Objective: Capture packets with info containing sites visited, usernames & passwords if any on WPA2-PSK (AES)wifi network. Monitor capable Alfa card used. Steps followed: airmon-ng check kill airmon-ng start wlan1 (window 1)airodump-ng -c [number] --bssid [bssidnumber] --shockack -w [filepath] wlan1(mon) (window 2) aireplay-ng -0 5 -a [bssidnumber] -c [targetMAC] wlan1(mon) Target device looses connection to wifi and rejoins, I can see a handshake is captured in window 1 Browse HTTP sites on the target device (tried iPhone, laptop), fill out and submit login forms Ctrl + C to stop capture Open .cap with Wireshark Preferences > IE802.11 > enable decryption > enter generated key At this stage I have to fiddle with settings such as ignore protection bit, and then I get some decrypted (coloured) results displayed in the grid...great :) You'd think at this stage I'd be home and dry....only problem is I have no HTTP, HTTPS, DNS requests nor do I get any results when I search for the password I entered in the login form as a string.
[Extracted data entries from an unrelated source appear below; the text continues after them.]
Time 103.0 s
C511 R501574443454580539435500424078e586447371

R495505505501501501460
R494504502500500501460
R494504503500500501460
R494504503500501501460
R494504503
Any ideas what I'm doing wrong? This question is marked "community wiki". asked 25 Oct '16, 13:57  rootb33r edited 25 Oct '16, 13:58 |
One Answer:
With no other detail, such as a trace, we can't be sure. However, this might give you some ideas to try: https://ask.wireshark.org/questions/14684/no-data-packets-when-turning-on-monitor-mode https://ask.wireshark.org/questions/54835/having-issues-capturing-http-traffic-on-my-network I'd guess if you see some frames decrypted it is a likely a modulation issue and you can't decode regular data frames that are at high data rates. You might see multicast/broadcast as they are sent at lower rates. answered 25 Oct '16, 14:50  Bob Jones edited 25 Oct '16, 14:55 |
Thanks for your reply. I'll go through the links tomorrow. It does sound like what you said about the data rates may be right as I definitely am seeing some information....just not what I really want to see.
The capture card specifically is the awus036h. 'Promiscuous' mode has never been explicitly turned on, but I understand that is a Wireshark setting(?) and I'm simply viewing the .cap with Wireshark rather than capturing with it.